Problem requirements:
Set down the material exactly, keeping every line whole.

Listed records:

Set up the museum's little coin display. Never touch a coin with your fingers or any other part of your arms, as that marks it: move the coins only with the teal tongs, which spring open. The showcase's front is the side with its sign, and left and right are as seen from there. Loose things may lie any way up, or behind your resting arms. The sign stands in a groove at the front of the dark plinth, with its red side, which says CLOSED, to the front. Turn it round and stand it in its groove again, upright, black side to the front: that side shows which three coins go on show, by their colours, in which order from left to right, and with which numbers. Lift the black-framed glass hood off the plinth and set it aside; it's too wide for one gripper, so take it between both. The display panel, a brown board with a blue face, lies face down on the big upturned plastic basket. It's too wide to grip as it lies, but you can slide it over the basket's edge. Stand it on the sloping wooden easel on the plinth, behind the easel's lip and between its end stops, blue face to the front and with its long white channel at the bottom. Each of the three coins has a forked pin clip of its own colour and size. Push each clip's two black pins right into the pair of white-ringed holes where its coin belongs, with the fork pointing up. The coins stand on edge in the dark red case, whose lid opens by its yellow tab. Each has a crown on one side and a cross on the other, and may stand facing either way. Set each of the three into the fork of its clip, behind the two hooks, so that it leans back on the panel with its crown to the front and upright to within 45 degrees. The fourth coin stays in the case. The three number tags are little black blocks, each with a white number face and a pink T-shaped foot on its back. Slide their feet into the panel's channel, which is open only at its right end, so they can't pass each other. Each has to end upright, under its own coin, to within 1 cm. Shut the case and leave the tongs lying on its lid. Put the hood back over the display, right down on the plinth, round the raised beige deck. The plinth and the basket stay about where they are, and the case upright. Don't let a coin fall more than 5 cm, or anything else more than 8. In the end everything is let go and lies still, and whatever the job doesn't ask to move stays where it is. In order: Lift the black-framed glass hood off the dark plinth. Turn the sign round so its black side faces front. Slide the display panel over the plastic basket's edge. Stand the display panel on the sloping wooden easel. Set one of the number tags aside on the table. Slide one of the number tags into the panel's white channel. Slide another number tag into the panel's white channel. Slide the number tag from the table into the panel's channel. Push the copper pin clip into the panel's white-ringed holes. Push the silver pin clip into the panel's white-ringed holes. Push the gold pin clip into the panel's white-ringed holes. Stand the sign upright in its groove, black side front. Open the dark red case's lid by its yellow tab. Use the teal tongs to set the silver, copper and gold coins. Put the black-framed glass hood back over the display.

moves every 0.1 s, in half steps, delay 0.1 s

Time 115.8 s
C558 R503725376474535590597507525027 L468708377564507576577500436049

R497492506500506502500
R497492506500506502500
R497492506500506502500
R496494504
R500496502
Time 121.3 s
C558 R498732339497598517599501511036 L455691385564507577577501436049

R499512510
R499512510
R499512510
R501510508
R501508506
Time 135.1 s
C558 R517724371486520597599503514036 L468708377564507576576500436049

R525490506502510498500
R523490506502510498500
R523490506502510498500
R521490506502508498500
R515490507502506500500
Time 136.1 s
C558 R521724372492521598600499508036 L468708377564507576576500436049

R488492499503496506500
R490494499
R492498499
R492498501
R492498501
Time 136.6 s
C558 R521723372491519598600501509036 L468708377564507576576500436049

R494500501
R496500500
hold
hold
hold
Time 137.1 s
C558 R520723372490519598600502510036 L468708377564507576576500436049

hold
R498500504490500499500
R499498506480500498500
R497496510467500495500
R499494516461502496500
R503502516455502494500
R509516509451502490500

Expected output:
Set up the museum's little coin display. Never touch a coin with your fingers or any other part of your arms, as that marks it: move the coins only with the teal tongs, which spring open. The showcase's front is the side with its sign, and left and right are as seen from there. Loose things may lie any way up, or behind your resting arms. The sign stands in a groove at the front of the dark plinth, with its red side, which says CLOSED, to the front. Turn it round and stand it in its groove again, upright, black side to the front: that side shows which three coins go on show, by their colours, in which order from left to right, and with which numbers. Lift the black-framed glass hood off the plinth and set it aside; it's too wide for one gripper, so take it between both. The display panel, a brown board with a blue face, lies face down on the big upturned plastic basket. It's too wide to grip as it lies, but you can slide it over the basket's edge. Stand it on the sloping wooden easel on the plinth, behind the easel's lip and between its end stops, blue face to the front and with its long white channel at the bottom. Each of the three coins has a forked pin clip of its own colour and size. Push each clip's two black pins right into the pair of white-ringed holes where its coin belongs, with the fork pointing up. The coins stand on edge in the dark red case, whose lid opens by its yellow tab. Each has a crown on one side and a cross on the other, and may stand facing either way. Set each of the three into the fork of its clip, behind the two hooks, so that it leans back on the panel with its crown to the front and upright to within 45 degrees. The fourth coin stays in the case. The three number tags are little black blocks, each with a white number face and a pink T-shaped foot on its back. Slide their feet into the panel's channel, which is open only at its right end, so they can't pass each other. Each has to end upright, under its own coin, to within 1 cm. Shut the case and leave the tongs lying on its lid. Put the hood back over the display, right down on the plinth, round the raised beige deck. The plinth and the basket stay about where they are, and the case upright. Don't let a coin fall more than 5 cm, or anything else more than 8. In the end everything is let go and lies still, and whatever the job doesn't ask to move stays where it is. In order: Lift the black-framed glass hood off the dark plinth. Turn the sign round so its black side faces front. Slide the display panel over the plastic basket's edge. Stand the display panel on the sloping wooden easel. Set one of the number tags aside on the table. Slide one of the number tags into the panel's white channel. Slide another number tag into the panel's white channel. Slide the number tag from the table into the panel's channel. Push the copper pin clip into the panel's white-ringed holes. Push the silver pin clip into the panel's white-ringed holes. Push the gold pin clip into the panel's white-ringed holes. Stand the sign upright in its groove, black side front. Open the dark red case's lid by its yellow tab. Use the teal tongs to set the silver, copper and gold coins. Put the black-framed glass hood back over the display.

moves every 0.1 s, in half steps, delay 0.1 s

Time 115.8 s
C558 R503725376474535590597507525027 L468708377564507576577500436049

R497492506500506502500
R497492506500506502500
R497492506500506502500
R496494504
R500496502
Time 121.3 s
C558 R498732339497598517599501511036 L455691385564507577577501436049

R499512510
R499512510
R499512510
R501510508
R501508506
Time 135.1 s
C558 R517724371486520597599503514036 L468708377564507576576500436049

R525490506502510498500
R523490506502510498500
R523490506502510498500
R521490506502508498500
R515490507502506500500
Time 136.1 s
C558 R521724372492521598600499508036 L468708377564507576576500436049

R488492499503496506500
R490494499
R492498499
R492498501
R492498501
Time 136.6 s
C558 R521723372491519598600501509036 L468708377564507576576500436049

R494500501
R496500500
hold
hold
hold
Time 137.1 s
C558 R520723372490519598600502510036 L468708377564507576576500436049

hold
R498500504490500499500
R499498506480500498500
R497496510467500495500
R499494516461502496500
R503502516455502494500
R509516509451502490500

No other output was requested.